Uncsv

Gem Version Build Status Code Climate Test Coverage Inline docs

A parser for unruly CSVs

Parse CSVs with heirarchical headers and duplicated headers. Skip lines by line number, etc.

Documentation

Read below to get started, or see the API Documentation for more details.

Installation

Add this line to your application's Gemfile:

gem 'uncsv'

And then execute:

bundle

Or install it yourself as:

gem install uncsv

Usage

Reading a CSV with Uncsv is similar to using Ruby's built-in CSV class.

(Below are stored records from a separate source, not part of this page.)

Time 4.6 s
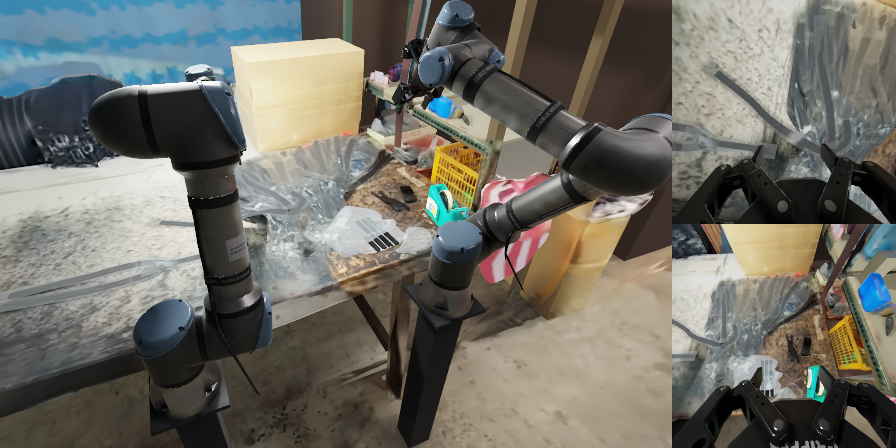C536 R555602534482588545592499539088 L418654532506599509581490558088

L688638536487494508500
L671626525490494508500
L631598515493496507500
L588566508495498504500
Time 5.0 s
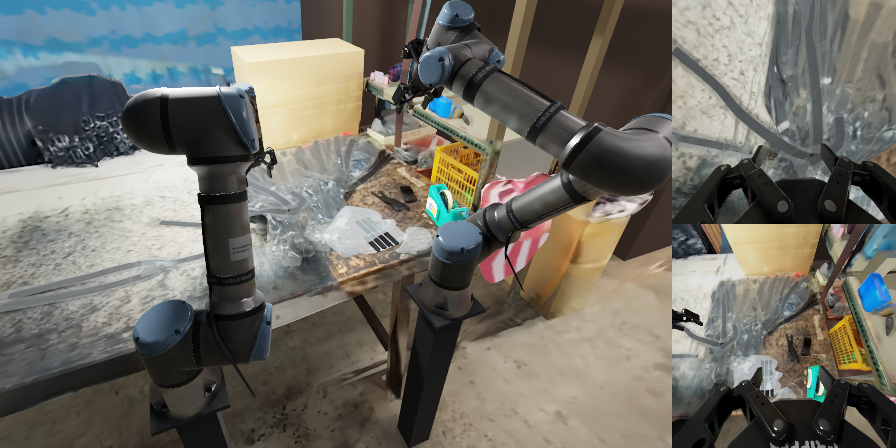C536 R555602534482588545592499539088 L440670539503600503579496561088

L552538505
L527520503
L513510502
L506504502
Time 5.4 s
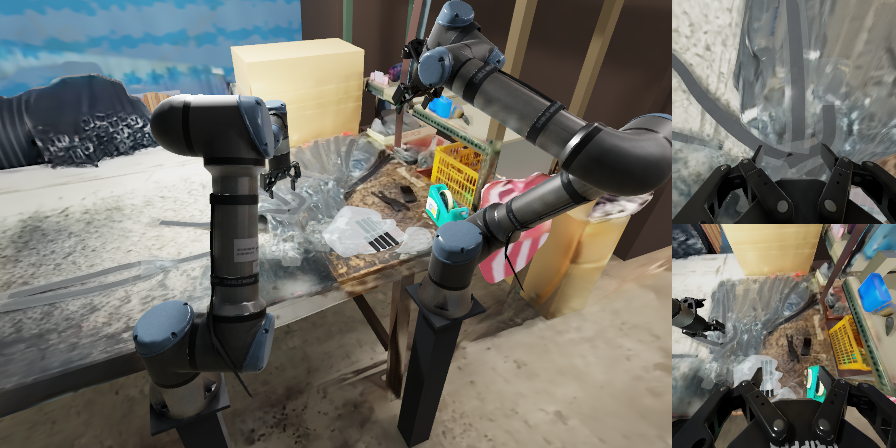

Create a new instance of Uncsv and pass it a String or IO. The second argument is an options hash, see below.

require 'uncsv'

data = "A,B,C\n1,2,3"
csv = Uncsv.new(data, header_rows: 0)
csv.map do { |row| row['B'] }

Opening a File

Uncsv can read directly from the filesystem with the open method.

Uncsv.open('my_data.csv')

Enumerable Methods

Uncsv is an Enumerable. All enumerable methods like each, map, reduce, etc. are supported.

data = "A,B,C\n1,2,3\n4,5,6"
csv = Uncsv.new(data, header_rows: 0)
c_total = csv.reduce do { |sum, row| sum + row['C'] }

Options

The following options can be passed as a hash to the second argument of the Uncsv constructor, or set inside the constructor block.

Uncsv.new(data, skip_blanks: true)

# Is equivalent to
Uncsv.new(data) do |config|
  config.skip_blanks = true
end

Uncsv Options

  • :expand_headers: Default false. If set to true, blank header row cells will assume the header of the row to their left. This is useful for heirarchical headers where not all the header cells are filled in. If set to an array of header indexes, only the specified headers will be expanded.
  • :header_rows: Default []. Can be set to either a single row index or an array of row indexes. For example, it could be set to 0 to indicate a header in the first row. If set to an array of indexes ([1,2]), the header row text will be joined by the :header_separator. For example, if if the cell (0,0) had the value "Personal" and cell (1,0) had the value "Name", the header would become "Personal.Name". Any data above the last header row will be ignored.
  • :header_separator: Default ".". When using multiple header rows, this is a string used to separate the individual header fields.
  • :nil_empty: Default true. If true, empty cells will be set to nil, otherwise, they are set to an empty string.
  • :normalize_headers: Default false. If set to true, header field text will be normalized. The text will be lowercased, and non-alphanumeric characters will be replaced with underscores (_). If set to a string, those characters will be replaced with the string instead. If set to a hash, the hash will be treated as options to KeyNormalizer, accepting the :separator, and :downcase options. If set to another object, it is expected to respond to the normalize(key) method by returning a normalized string.
  • :skip_blanks: Default false. If true, rows whose fields are all empty will be skipped.
  • :skip_rows: Default []. If set to an array of row indexes, those rows will be skipped. This option does not apply to header rows.
  • :unique_headers: Default false. If set to true, headers will be forced to be unique by appending numbers to duplicates. For example, if two header cells have the text "Name", the headers will become "Name.0", and "Name.1". The separator between the text and the number can be set using the :header_separator option.

Options from Std-lib CSV

See the documentation for Ruby's built-in CSV class for the following options.

  • :col_sep
  • :field_size_limit
  • :quote_char
  • :row_sep
  • :skip_blanks

Development

After checking out the repo, run bundle to install dependencies. You can also run bin/console for an interactive prompt that will allow you to experiment.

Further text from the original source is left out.